Coronavirus wouldn’t have been a proper disaster if some extremist hadn’t come out and linked it to God’s wrath. No sooner were we missing the absence of the comedy pastor in this story than along came Ramsay McGhee, grand master mason.

I shouldn’t mock. I’ll never get down the stairs of a police station safely again. But ex-cop McGhee linking the virus to secularism was gold class bonkers. A Christian welcoming people to the faith by suggesting God kills people.

The masons value the connection of hands with a range of different shakes, encoding seniority according to what knuckle is touched. A well-known MP greeted me this way at Loch Rannoch Highland Games once. Shocked, I told a friend, who explained that he thought the man had arthritis and it was involuntary. As that remains the only funny handshake I’ve known, I must broadcast a sense of not being part of the Great Architect’s plan.

Shaking hands is loaded with significance for men. A solid handshake is good, a weak one so bad as to leave a shiver of creepiness.

At the posh school I was sent to we had to attend a class given by the leader of a religious faith, who would tell us about manliness. It came down, he said, to the handshake. A firm grip with brief but determined eye contact signalled that one day you might rename large parts of Africa after yourself or single-handedly repel the Boche with a teaspoon.

So certain was he of this, he made us line up and shake his hand, giving scores for effort.
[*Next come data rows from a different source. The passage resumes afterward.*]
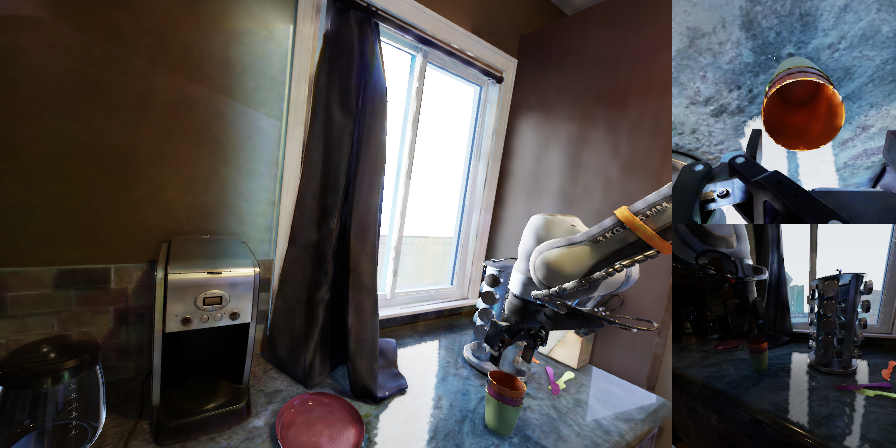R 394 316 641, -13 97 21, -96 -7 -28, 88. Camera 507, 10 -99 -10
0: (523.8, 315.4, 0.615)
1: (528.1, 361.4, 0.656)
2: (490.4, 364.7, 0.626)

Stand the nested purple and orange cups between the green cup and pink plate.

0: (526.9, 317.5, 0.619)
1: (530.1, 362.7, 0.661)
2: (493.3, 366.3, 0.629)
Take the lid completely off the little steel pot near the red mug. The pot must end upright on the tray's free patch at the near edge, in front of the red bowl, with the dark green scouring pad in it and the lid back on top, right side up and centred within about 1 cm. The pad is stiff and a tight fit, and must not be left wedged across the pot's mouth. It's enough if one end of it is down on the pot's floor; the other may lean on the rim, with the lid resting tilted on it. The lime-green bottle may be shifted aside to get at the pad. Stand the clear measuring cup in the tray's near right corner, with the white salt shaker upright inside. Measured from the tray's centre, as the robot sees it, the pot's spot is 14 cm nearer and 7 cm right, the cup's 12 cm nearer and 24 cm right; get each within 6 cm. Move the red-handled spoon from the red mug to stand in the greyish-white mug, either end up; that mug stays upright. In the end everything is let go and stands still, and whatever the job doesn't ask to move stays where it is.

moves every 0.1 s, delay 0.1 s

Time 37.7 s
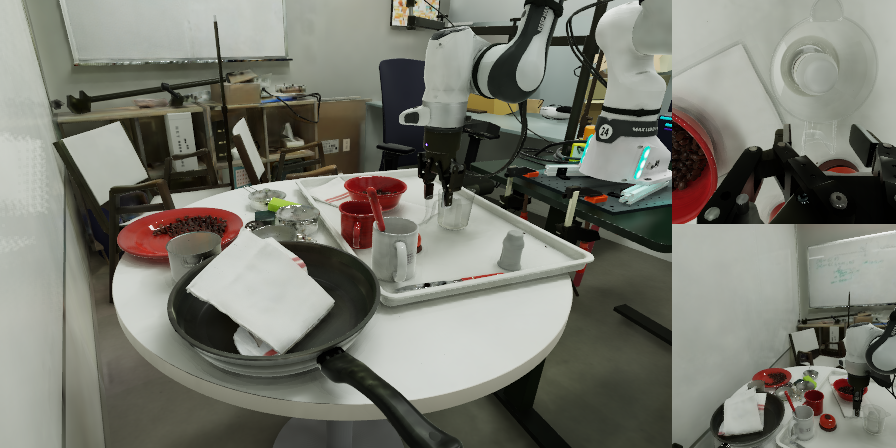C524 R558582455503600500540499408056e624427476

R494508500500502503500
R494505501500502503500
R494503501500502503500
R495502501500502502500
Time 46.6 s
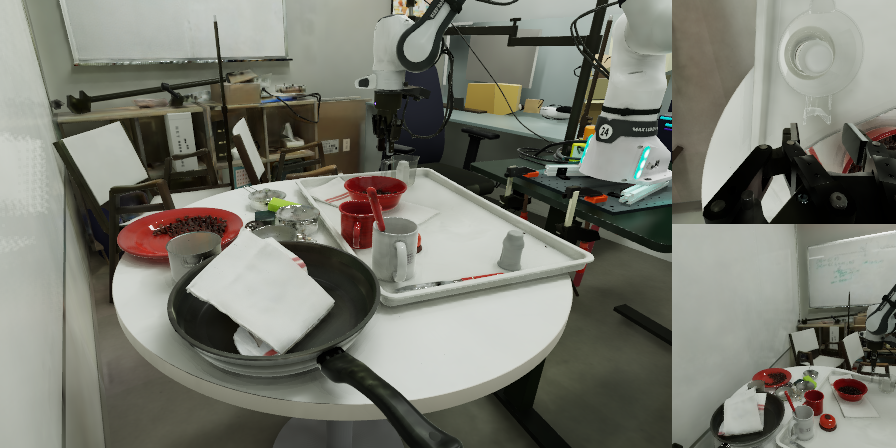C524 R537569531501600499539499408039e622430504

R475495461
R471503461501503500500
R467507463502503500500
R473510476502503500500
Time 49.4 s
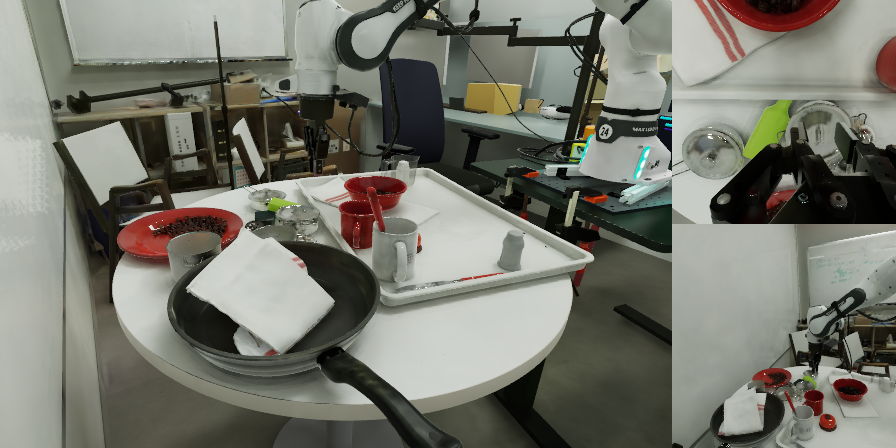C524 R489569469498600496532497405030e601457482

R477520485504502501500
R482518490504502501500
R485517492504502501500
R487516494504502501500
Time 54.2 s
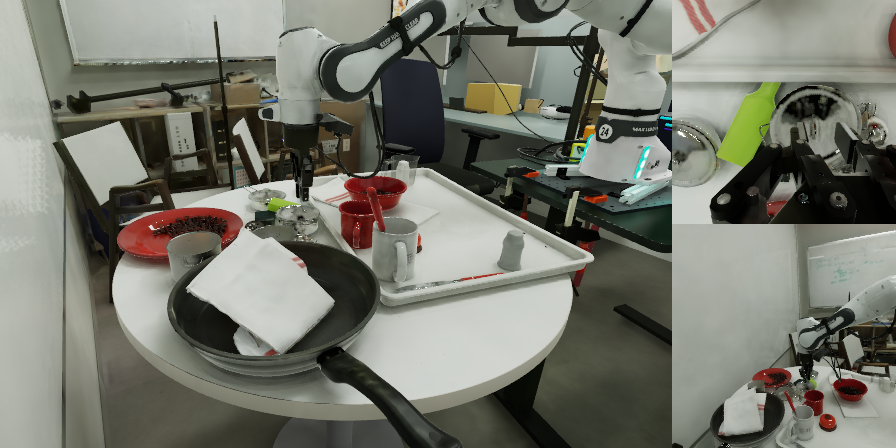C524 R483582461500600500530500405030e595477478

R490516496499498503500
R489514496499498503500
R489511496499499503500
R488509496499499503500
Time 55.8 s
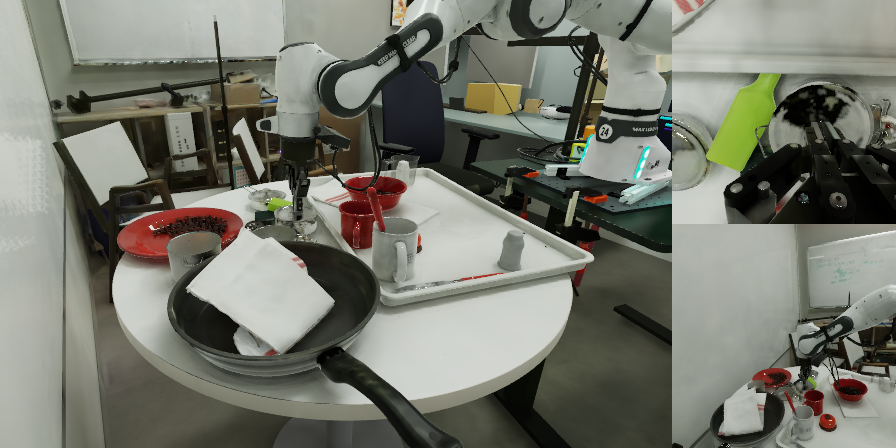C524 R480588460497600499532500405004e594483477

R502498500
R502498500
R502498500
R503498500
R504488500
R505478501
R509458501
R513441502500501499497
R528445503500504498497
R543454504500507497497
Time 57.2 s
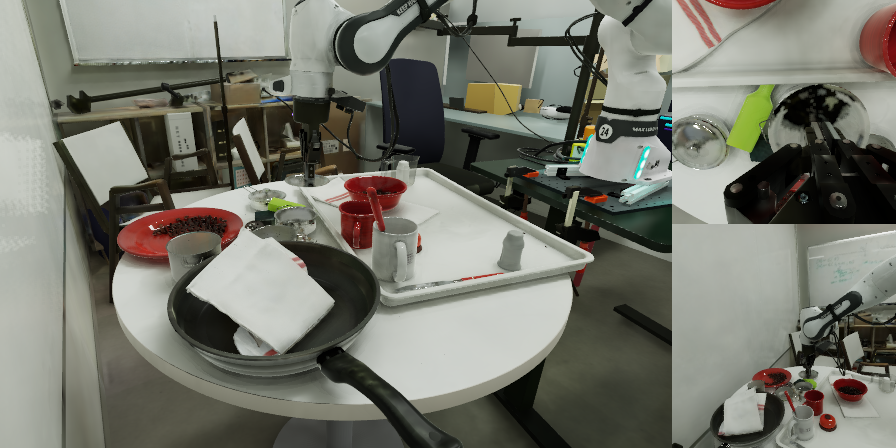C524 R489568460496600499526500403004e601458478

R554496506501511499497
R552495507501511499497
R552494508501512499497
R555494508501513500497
In time, he was identified as a paedophile and we, on balance, got off lightly. Later the school’s headmaster was also revealed as having an unhealthy interest in children. What was most shocking about that was it turned out all the parents knew but wanted to give the headmaster a second chance after he’d been thrown out of a top English public school for failing to contain his desires. Seriously, the 1970s, what were my parents thinking?

Mind you, my father also found the handshake significant. In the late 1980s I greeted a friend with a handshake and he commented that it seemed “strange”, hinting it was too “continental”. It was said in the same tone used to describe suede shoes – something a bit effete.

As he’d studied at a university full of gay men, many of whom he’d befriended, and enjoyed the Continent, it was not entirely clear what his problem was but he claimed that Scottish men only shook hands when outside a kirk or in a bank. He thought there had been a cultural shift toward handshaking in the 1980s and disapproved.

I thought handshaking began in the English parliament, where it signalled you were not holding a sword. In fact, stone reliefs from Ancient Egypt and Greece depict men shaking hands. I’d like to say the classical education my parents paid for taught me that but all I learned at school was how to spot predatory men. Instead, I looked it up on Wikipedia.

I also recall a story about President Jefferson encouraging people to shake his hand as a sign that he was a man of the people, but cannot remember the source.

The handshake is the pledge of honour and the sporting show of camaraderie. For a long time it was the only tolerated form of male-to-male contact but that too has changed. Some time around 2003 men started hugging. This was so radical that anyone over the age 40 recoiled at the sight.

Men started doing handshakes plus shoulder bumps, grandsons dared to hug their grandfathers, grown men hugged their mothers. This may sound silly but it was a massive change in our macho culture. Teenagers now think nothing of friendly male contact but I grew up never hugging anyone other than my mother, until I was six.

Scottish men deprived themselves of human contact because it wasn’t “manly”. That was cruel and stupid and harmful. Which is why the virus marking the end of the handshake and hug is such a sadness. By February 2020 emotionally stunted men had come to accept the simple pleasure of freely expressed friendship. By March 2020 that had stopped.

The handshake became the spreader of disease. Human contact was a risk. Until there’s a vaccine, it may never return. Perhaps Michelangelo had it right. God’s hand comes down, but it doesn’t touch Adam’s. It’s almost like he knew we were all doomed from the beginning. Consider that, Mr McGhee.